Since we already have a fully-fledged HPC cluster (contains Slurm + MPI + Lustre), there is no reason not to test the second approach. Is AWS now a cloud platform or an HPC cluster? The boundary seems to be blurred.

3.1 Cluster deployment with Dask-jobqueue

The deployment turns out to be extremely easy. I am still in the learning curve of Kubernetes, and this alternative HPC approach feels much more straightforward for an HPC person like me.

First, get Miniconda:

$ cd /shared
$ wget https://repo.continuum.io/miniconda/Miniconda3-latest-Linux-x86_64.sh -O miniconda.sh
$ bash miniconda.sh -b -p miniconda
$ echo ". /shared/miniconda/etc/profile.d/conda.sh" >> ~/.bashrc
$ source ~/.bashrc
$ conda create -n py37 python=3.7
$ conda activate py37  # replaces `source activate` for conda>=4.4
$ conda install -c conda-forge xarray netCDF4 cartopy dask-jobqueue jupyter

Optionally, install additional visualization libraries that I will use later:

$ pip install geoviews hvplot datashader

Note

It turns out that we don't need to install MPI4Py! Dask-jobqueue only needs a scheduler (here we have Slurm) to launch processes, and uses its own communication mechanism (defaults to TCP) 11.

With two idle c5n.18xlarge nodes, use the following code in ipython to initialize a distributed cluster:

from dask_jobqueue import SLURMCluster
cluster = SLURMCluster(cores=72, processes=36, memory='150GB')  # Slurm thinks there are 72 cores per node due to EC2 hyperthreading
cluster.scale(2*36)

from distributed import Client
client = Client(cluster)

In a separate shell, use sinfo to check the node status -- they should be fully allocated.

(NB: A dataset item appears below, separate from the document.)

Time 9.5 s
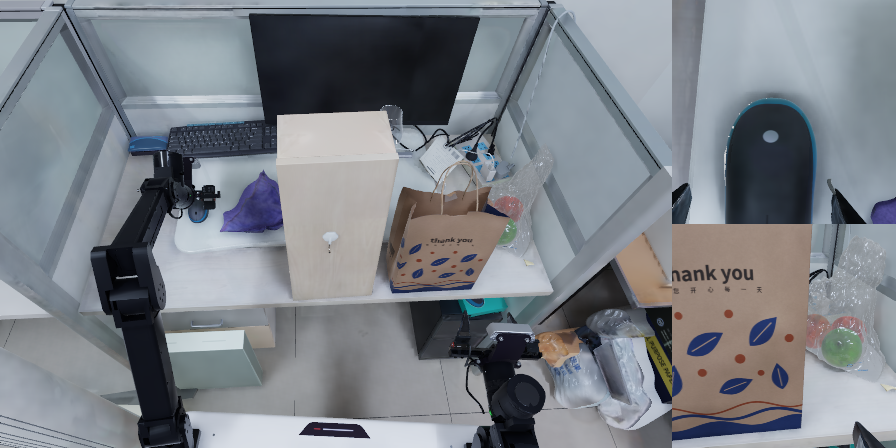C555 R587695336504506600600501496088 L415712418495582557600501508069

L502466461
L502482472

To enable Dask's dashboard 12, add an additional SSH connection in a new shell:

$ pcluster ssh your-cluster-name -N -L 8787:localhost:8787

Visit localhost:8787 in the web browser (NOT something like http://172.31.5.224:8787 shown in Python) .

Alternatively, everything can be put together, including Jupyter notebook's port-forwarding:

$ pcluster ssh your-cluster-name -L 8889:localhost:8889 -L 8787:localhost:8787
$ conda activate py37
$ jupyter notebook --NotebookApp.token='' --no-browser --port=8889

Visit localhost:8889 to use the notebook.

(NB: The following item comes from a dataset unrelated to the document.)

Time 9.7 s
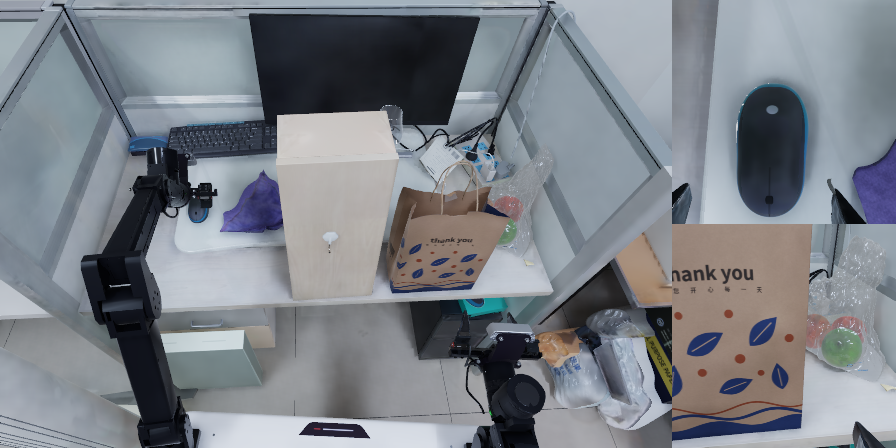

That's all about the deployment! This Dask cluster is able to perform parallel read/write with the Lustre file system.

3.2 Computation with Dask-distributed

As an example, I compute the average Sea Surface Temperature (SST) 13 over near 300 GBs of ERA5 data. It gets done in 15 seconds with 8 compute nodes, which would have taken > 20 minutes with a single small node. Here's the screen recording of Dask dashboard during computation.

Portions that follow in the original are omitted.